Ada beberapa kerugian pemanfaatan mulsa sebagai pengganti pupuk anorganik, yaitu dapat terjadinya pembentukan jamur karena masih memiliki nilai hara yang tinggi sehingga menimbulkan pencemaran bau pada areal perkebunan. Kontrol yang kurang terhadap nilai-nilai parameter juga dapat memicu proses anaerob yang menyebabkan kematian tanaman kelapa sawit.
Pengelolaan limbah cair dan limbah padat (TKS) dengan teknologi pengomposan
Teknologi pembuatan kompos (Gambar 5) pada pabrik kelapa sawit terdiri dari 5 tahapan proses, yaitu : (PTPN IV, 2003)
i) Pencacahan Tandan Kosong Sawit
Pencacahan dilakukan untuk mengecilkan ukuran tandan kosong sawit sehingga bidang kontak proses dapat menjadi lebih besar dan proses pengomposan dapat berjalan dengan baik.
ii) Pembuatan Tumpukan
Pembuatan tumpukan dimaksudkan agar bahan pembuatan dapat ditangani dengan mudah dan bahan tidak bercecer ke mana-mana. Pembuatan tumpukan umunya memiliki lebar 3 meter dan tinggi mencapai 1,2 meter, sedangkan panjangnya tergantung ketersediaan lahan dan produksi kompos.
iii)Pembalikan
Pembalikan dilakukan agar seluruh bagian tumpukan memperoleh aerasi yang cukup sehingga pengomposan dapat berjalan dengan baik.

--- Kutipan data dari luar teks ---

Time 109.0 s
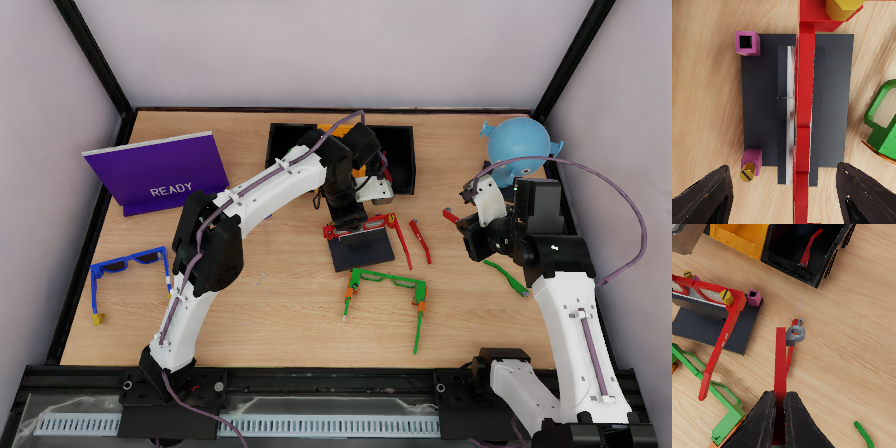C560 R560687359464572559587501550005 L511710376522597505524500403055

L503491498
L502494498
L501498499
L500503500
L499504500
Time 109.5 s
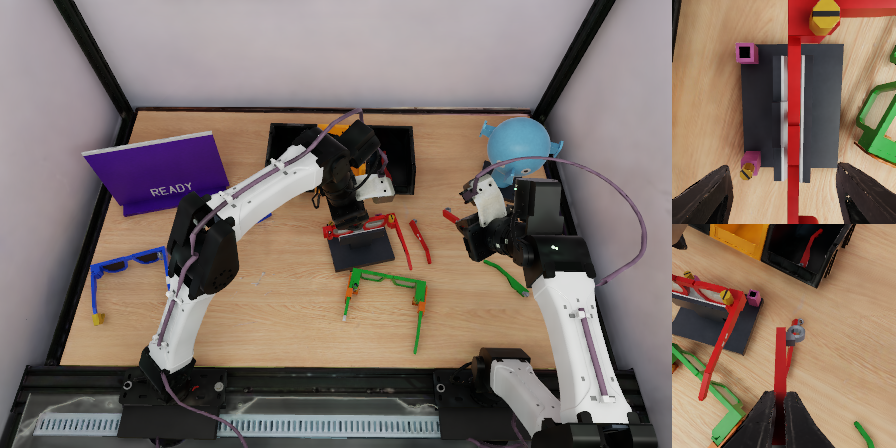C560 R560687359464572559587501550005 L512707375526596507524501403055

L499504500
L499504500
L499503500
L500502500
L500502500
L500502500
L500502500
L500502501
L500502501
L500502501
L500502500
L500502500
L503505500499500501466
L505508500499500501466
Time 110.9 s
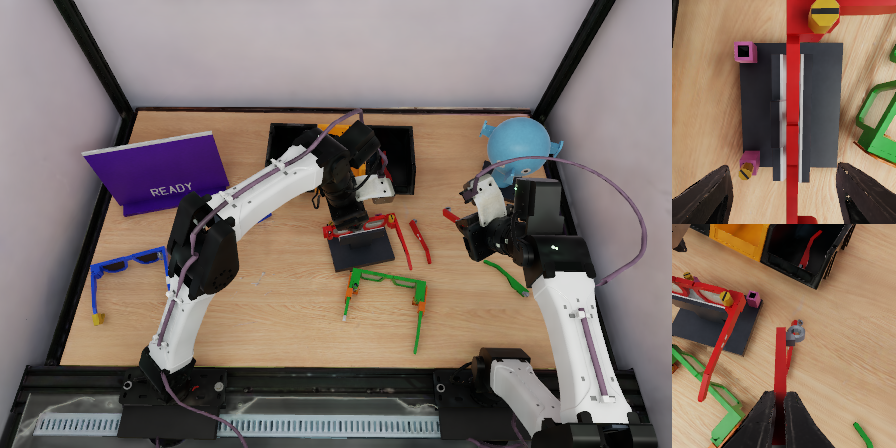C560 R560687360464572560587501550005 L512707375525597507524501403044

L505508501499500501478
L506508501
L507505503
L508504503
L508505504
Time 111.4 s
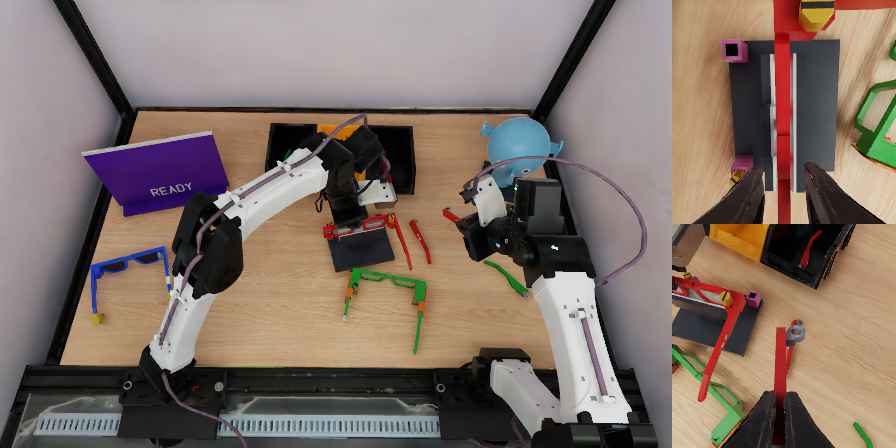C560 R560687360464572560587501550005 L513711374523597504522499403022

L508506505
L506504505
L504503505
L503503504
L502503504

43 Pembalikan dilakukan 3 – 5 kali dalam seminggu.
iv) Penyiraman Limbah Cair PKS
Penyiraman dengan menggunakan limbah cair PKS bertujuan untuk menambah unsur hara dalam produk pengomposan. Penyiraman dilakukan 3 - 5 kali seminggu.
v) Pengeringan/Penjemuran
Pengeringan dilakukan dengan cara penjemuran dimaksudkan untuk mengurangi kadar air pada produk kompos yang diproduksi.

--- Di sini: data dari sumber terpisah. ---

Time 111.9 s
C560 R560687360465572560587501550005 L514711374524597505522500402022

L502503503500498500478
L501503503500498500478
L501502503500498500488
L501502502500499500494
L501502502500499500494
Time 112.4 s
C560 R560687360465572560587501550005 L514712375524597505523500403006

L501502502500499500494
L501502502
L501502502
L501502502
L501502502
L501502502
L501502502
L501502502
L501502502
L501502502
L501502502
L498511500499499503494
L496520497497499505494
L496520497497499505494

Beberapa keuntungan penggunaan teknologi kompos, yaitu proses terjadi secara aerobik, tanpa penambahan mikroorganisme, waktu pengomposan 6-8 minggu, mutu produk tinggi dan homogen, resiko kegagalan kecil, memanfaatkan limbah cair, dan kebutuhan tenaga kerja rendah.